The resumption or reactivation of the trading of securities after the halt is known as 'trade resumption.' It occurs after the end of the suspension of the companies' securities.
How do the NZX-listed companies apply for a trading halt?
Any company which is listed on the NZX and wishes to seek a trading halt must send a request to the NZ RegCo's Issuer Compliance team citing the relevant reason, duration, etc., in the prescribed template.
On receipt of the application, the authority considers the application and may ask for additional information. If satisfied, it gives its confirmation for the trading halt.
Does trading halt impact the stock price?

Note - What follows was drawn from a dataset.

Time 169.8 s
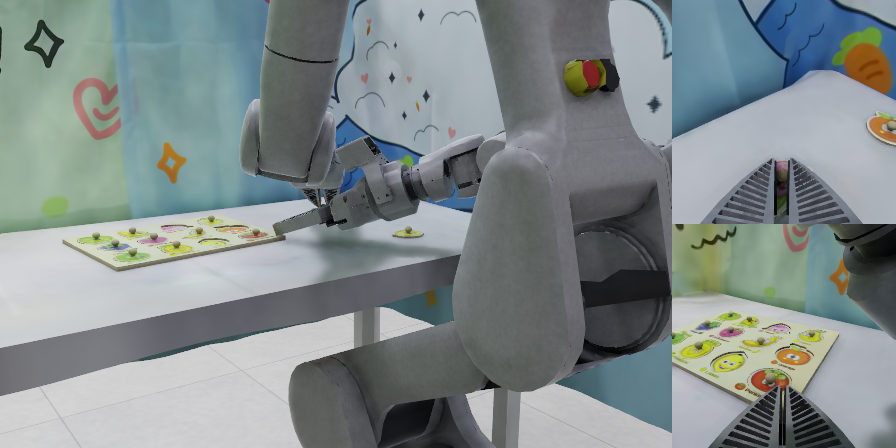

When the securities of a company are placed under a trading halt, there can be two possible outcomes; the stock price may either go up or may experience a decline once the halt comes to an end.
Therefore, when a trading halt of a specific security occurs, investors must examine the reason behind it. Share prices are likely to rise if there are changes within the company, and investors would benefit after the trade resumption.
However, in case of some major issues like illegal trading or fraud detection within a company, the trading halt may have an adverse effect on the stock price.
Can investors buy stocks during a trading halt?
When any stock exchange places a trading halt on any specific security, investors, traders, and brokers, etc., are unable to buy or sell that particular security. Trading can be resumed once the halt is over.
What should investors do when a security is hit by a halt?
A trading halt creates uncertainty and insecurity among investors and traders. In such situations, they must patiently take a closer look at the possible reason for the suspension of the stock's trading and work out ways for the next course of action once the halt is over.
Though not a welcome situation, stock price can, sometimes, see a climb after the end of the trading halt.
Some examples of a stock trading halt:
On 15 February 2021, NZ RegCo placed a trading halt on the shares of Contact Energy Limited as it undertook a capital raise. On the successful raising of equity worth NZ$325 million and the subsequent announcement by the Company, the trading halt was lifted on 16 February 2021 and CEN resumed trading its shares.
Tilt Renewables Limited sought a trading halt on 15 April 2021 for a pending announcement related to a superior scheme of arrangement for shareholders, which was lifted on 19 April 2021 and resumption of trading began thereafter.
- Salt Lake Potash Limited (ASX:SO4)
ASX levied a trading halt on the Salt Lake Potash Limited on 21 May 2021 because of the latter’s pending capital release. Normal trading of its shares was to re-commence by 25 May 2021 or after the released news.